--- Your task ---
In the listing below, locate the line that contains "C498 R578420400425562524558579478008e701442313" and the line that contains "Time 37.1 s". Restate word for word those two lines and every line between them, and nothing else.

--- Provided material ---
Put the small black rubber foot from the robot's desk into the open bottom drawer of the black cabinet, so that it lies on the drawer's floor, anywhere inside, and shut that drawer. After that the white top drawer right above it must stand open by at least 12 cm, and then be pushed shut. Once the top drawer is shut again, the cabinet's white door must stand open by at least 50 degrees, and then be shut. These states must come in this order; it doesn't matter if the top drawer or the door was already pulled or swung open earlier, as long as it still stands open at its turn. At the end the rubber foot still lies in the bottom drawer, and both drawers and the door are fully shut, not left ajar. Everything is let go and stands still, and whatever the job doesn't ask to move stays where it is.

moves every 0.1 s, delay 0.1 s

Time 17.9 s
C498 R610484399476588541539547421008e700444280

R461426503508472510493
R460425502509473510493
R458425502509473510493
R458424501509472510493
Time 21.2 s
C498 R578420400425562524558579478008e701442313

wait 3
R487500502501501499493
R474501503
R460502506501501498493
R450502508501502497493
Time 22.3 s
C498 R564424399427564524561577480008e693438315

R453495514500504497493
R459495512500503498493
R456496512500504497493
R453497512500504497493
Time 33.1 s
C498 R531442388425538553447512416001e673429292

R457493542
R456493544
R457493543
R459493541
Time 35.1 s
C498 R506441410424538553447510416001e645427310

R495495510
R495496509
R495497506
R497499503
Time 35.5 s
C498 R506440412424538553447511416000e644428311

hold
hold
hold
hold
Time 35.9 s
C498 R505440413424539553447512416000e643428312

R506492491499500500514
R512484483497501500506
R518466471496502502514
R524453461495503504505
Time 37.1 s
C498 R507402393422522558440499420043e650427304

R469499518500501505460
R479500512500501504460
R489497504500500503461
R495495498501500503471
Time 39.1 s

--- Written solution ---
C498 R578420400425562524558579478008e701442313

wait 3
R487500502501501499493
R474501503
R460502506501501498493
R450502508501502497493
Time 22.3 s
C498 R564424399427564524561577480008e693438315

R453495514500504497493
R459495512500503498493
R456496512500504497493
R453497512500504497493
Time 33.1 s
C498 R531442388425538553447512416001e673429292

R457493542
R456493544
R457493543
R459493541
Time 35.1 s
C498 R506441410424538553447510416001e645427310

R495495510
R495496509
R495497506
R497499503
Time 35.5 s
C498 R506440412424538553447511416000e644428311

hold
hold
hold
hold
Time 35.9 s
C498 R505440413424539553447512416000e643428312

R506492491499500500514
R512484483497501500506
R518466471496502502514
R524453461495503504505
Time 37.1 s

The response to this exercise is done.